Describe the solution you'd like To make layer tars more useful outside of a kit context, it would be useful to find a way to include more of the context from the packing environment (e.g. directory names).

Additional context Considering this change, it's likely something we want to decide sooner rather than later; any change to the pack process will break reproducibility of repacking unpacked modelkits. We also need to consider compatibility, so that previously-packed modelkits can still be unpacked with whatever new format we choose.

bmicklea commented 1 month ago

If implemented these will be breaking changes so better to do sooner than later. We'll take it in the sprint to discuss how to handle and (maybe) to implement.

bmicklea commented 1 month ago

Sprint 17 goal: make the decision on what we are going to do for this.
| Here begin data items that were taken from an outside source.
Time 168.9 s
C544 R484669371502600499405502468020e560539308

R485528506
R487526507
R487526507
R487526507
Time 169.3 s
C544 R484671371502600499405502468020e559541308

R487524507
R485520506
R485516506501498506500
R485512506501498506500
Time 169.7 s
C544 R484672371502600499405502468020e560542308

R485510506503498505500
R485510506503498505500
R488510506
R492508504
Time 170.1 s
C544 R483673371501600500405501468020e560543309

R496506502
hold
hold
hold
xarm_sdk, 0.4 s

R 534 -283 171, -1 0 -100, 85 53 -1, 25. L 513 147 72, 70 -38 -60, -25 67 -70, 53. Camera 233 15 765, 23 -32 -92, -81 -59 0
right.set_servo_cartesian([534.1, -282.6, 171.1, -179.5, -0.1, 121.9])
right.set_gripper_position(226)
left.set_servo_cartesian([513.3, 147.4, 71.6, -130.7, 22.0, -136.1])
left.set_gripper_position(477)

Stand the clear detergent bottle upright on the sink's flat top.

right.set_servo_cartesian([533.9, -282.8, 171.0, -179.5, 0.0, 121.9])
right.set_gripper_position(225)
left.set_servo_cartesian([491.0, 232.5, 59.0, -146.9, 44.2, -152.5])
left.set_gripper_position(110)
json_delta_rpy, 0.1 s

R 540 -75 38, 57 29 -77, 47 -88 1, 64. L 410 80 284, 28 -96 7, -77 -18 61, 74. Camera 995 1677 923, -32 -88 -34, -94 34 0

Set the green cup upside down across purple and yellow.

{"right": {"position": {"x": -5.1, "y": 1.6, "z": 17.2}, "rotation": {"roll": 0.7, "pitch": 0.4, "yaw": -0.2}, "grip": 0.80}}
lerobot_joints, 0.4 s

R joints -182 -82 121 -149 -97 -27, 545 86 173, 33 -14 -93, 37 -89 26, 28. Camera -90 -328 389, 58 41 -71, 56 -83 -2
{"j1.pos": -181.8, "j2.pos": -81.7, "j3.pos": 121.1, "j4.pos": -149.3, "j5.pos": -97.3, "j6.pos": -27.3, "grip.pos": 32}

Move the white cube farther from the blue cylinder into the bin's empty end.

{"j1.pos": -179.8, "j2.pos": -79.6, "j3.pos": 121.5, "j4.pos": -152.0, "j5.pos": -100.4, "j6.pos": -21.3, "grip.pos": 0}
Implement the change can follow in a future sprint if needed.

amisevsk commented 3 weeks ago

I've given this some thought and I'm generally focussed on two general areas of improvement: 1) the tar artifacts generated for ModelKit layers, and 2) extensions to our config object that make it somewhat easier to consume Modelkits. I'll list the high-level changes here, with more detail below

  1. Pack layer tarballs to include the full directory structure from the Kit pack command's context (instead of relative to the layer's path)
  2. Update the default owner ID inside tarballs to user 1000 instead of 0
  3. Extend the manifest config structure to include digests and potentially a diffID equivalent
  4. Add an explicit layer for the plain Kitfile, after making the changes to the config object (add a new mediaType application/vnd.kitops.modelkit.kitfile.v1+yaml)

All of these changes are "nice to haves" rather than strictly necessary, so we may not want to ultimately bother with them at this time.


Update how we structure tar files for ModelKit layers

These changes largely center around making the individual layers of a ModelKit easier to use in non-ModelKit contexts (such as injecting ModelKits into containers as we do on jozu.ml).

Currently, we pack data into tar files by effectively switching context into the layer's directory and copying its contents into a tarball. This means that if you pack, for example, ./data/my-modelkit/my-modelkit.safetensors, files inside the tar will have relative paths that exclude data/my-modelkit (packing a tarball with just the file ./my-modelkit.safetensors). Kit then needs to re-construct the directory structure when unpacking to reproduce the original project. As a result, if you just extract the tar files used for layers, all of the directory structure is lost. Instead, I would like Kit to do less magic here, and have the tarred layers extract to the same directory structure as in the original context, packing ./data/my-modelkit/my-modelkit.safetensors instead of just my-modelkit.safetensors.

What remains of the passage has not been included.